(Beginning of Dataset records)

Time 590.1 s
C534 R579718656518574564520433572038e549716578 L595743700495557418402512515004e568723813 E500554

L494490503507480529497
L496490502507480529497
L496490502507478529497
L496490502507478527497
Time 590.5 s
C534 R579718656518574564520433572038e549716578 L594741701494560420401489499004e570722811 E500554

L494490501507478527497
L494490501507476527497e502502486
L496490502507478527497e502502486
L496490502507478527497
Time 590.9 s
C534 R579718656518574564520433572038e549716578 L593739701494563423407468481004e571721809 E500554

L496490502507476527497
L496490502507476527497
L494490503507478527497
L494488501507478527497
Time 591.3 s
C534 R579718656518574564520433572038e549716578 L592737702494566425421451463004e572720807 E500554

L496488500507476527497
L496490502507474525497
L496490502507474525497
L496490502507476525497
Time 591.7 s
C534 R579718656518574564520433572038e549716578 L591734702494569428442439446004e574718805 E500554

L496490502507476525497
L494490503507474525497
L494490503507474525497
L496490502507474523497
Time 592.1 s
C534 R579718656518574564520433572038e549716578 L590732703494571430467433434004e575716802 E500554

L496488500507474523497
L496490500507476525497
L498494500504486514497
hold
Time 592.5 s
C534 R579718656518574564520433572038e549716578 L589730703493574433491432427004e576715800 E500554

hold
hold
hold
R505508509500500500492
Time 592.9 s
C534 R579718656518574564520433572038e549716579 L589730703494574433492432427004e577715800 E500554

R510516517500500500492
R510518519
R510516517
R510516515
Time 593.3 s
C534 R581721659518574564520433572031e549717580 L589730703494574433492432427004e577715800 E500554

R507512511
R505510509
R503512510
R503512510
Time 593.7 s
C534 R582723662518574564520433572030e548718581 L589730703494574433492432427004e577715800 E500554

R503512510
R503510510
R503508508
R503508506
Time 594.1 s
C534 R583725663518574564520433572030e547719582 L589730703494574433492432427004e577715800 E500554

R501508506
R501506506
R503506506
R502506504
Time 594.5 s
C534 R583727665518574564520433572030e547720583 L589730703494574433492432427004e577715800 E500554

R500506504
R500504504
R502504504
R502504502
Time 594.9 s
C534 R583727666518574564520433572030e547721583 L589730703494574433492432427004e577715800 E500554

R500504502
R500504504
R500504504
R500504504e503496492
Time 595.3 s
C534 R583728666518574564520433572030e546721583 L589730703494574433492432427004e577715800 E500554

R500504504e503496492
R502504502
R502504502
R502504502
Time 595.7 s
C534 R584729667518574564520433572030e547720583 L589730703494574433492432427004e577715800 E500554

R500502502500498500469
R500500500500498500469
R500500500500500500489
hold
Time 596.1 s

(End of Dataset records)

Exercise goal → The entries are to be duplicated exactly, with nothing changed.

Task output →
Time 590.1 s
C534 R579718656518574564520433572038e549716578 L595743700495557418402512515004e568723813 E500554

L494490503507480529497
L496490502507480529497
L496490502507478529497
L496490502507478527497
Time 590.5 s
C534 R579718656518574564520433572038e549716578 L594741701494560420401489499004e570722811 E500554

L494490501507478527497
L494490501507476527497e502502486
L496490502507478527497e502502486
L496490502507478527497
Time 590.9 s
C534 R579718656518574564520433572038e549716578 L593739701494563423407468481004e571721809 E500554

L496490502507476527497
L496490502507476527497
L494490503507478527497
L494488501507478527497
Time 591.3 s
C534 R579718656518574564520433572038e549716578 L592737702494566425421451463004e572720807 E500554

L496488500507476527497
L496490502507474525497
L496490502507474525497
L496490502507476525497
Time 591.7 s
C534 R579718656518574564520433572038e549716578 L591734702494569428442439446004e574718805 E500554

L496490502507476525497
L494490503507474525497
L494490503507474525497
L496490502507474523497
Time 592.1 s
C534 R579718656518574564520433572038e549716578 L590732703494571430467433434004e575716802 E500554

L496488500507474523497
L496490500507476525497
L498494500504486514497
hold
Time 592.5 s
C534 R579718656518574564520433572038e549716578 L589730703493574433491432427004e576715800 E500554

hold
hold
hold
R505508509500500500492
Time 592.9 s
C534 R579718656518574564520433572038e549716579 L589730703494574433492432427004e577715800 E500554

R510516517500500500492
R510518519
R510516517
R510516515
Time 593.3 s
C534 R581721659518574564520433572031e549717580 L589730703494574433492432427004e577715800 E500554

R507512511
R505510509
R503512510
R503512510
Time 593.7 s
C534 R582723662518574564520433572030e548718581 L589730703494574433492432427004e577715800 E500554

R503512510
R503510510
R503508508
R503508506
Time 594.1 s
C534 R583725663518574564520433572030e547719582 L589730703494574433492432427004e577715800 E500554

R501508506
R501506506
R503506506
R502506504
Time 594.5 s
C534 R583727665518574564520433572030e547720583 L589730703494574433492432427004e577715800 E500554

R500506504
R500504504
R502504504
R502504502
Time 594.9 s
C534 R583727666518574564520433572030e547721583 L589730703494574433492432427004e577715800 E500554

R500504502
R500504504
R500504504
R500504504e503496492
Time 595.3 s
C534 R583728666518574564520433572030e546721583 L589730703494574433492432427004e577715800 E500554

R500504504e503496492
R502504502
R502504502
R502504502
Time 595.7 s
C534 R584729667518574564520433572030e547720583 L589730703494574433492432427004e577715800 E500554

R500502502500498500469
R500500500500498500469
R500500500500500500489
hold
Time 596.1 s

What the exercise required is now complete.